Тут-то и начинают писать историю по-новому. Только тогда руководство жизненно заинтересовывается историей, особенно новейшей. Все перерабатывается в духе «новых данных» — согласно нуждам руководства или вождя и в соответствии с их желанием увековечить себя.
Дело творца превращается в обязанность аппарата и аппаратчиков.
Особенно страдает история партии, ибо на самом деле нет больше ни партии, ни прежнего жертвенного вдохновения ее учением и подчинением ей. Если еще и остаются правдивые исторические труды, то чем ближе к современности, тем их меньше. Счастливей всего сходит дело с отдаленными доисторическими временами.

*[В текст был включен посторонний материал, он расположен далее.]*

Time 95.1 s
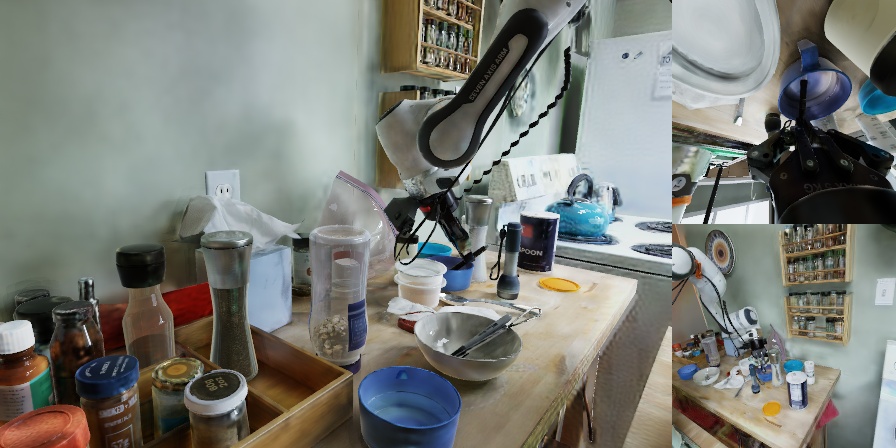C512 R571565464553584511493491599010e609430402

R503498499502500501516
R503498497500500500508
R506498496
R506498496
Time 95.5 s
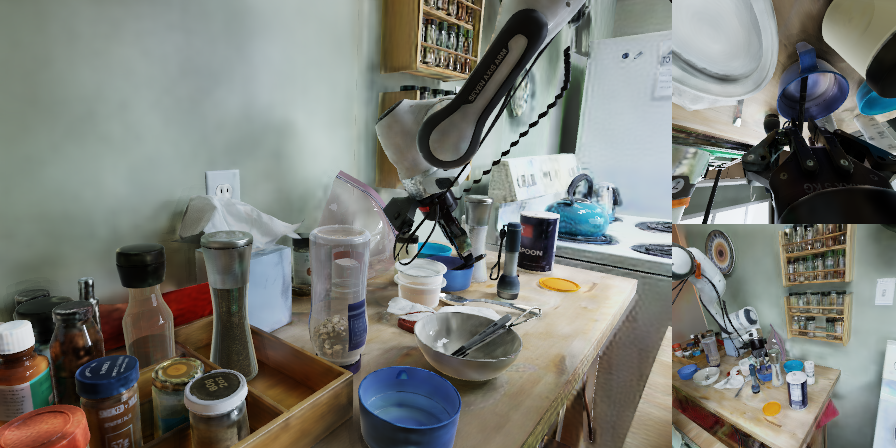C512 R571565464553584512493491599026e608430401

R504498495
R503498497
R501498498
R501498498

Могущество и господство сосредотачиваются в руках правящих идеологов — демиургов истории — и их прислужников.
Но поскольку все меняется и даже вожди и правящие группы приходят и уходят, история, особенно история партии, неустанно дописывается и переписывается, оставаясь тою же в основе — в идеологии.
Писать и переписывать историю, особенно историю партии, становится очень выгодной, хотя и рискованной работой.
Но что не рискованно в неустойчивом, изменчивом мире идеологической монолитности?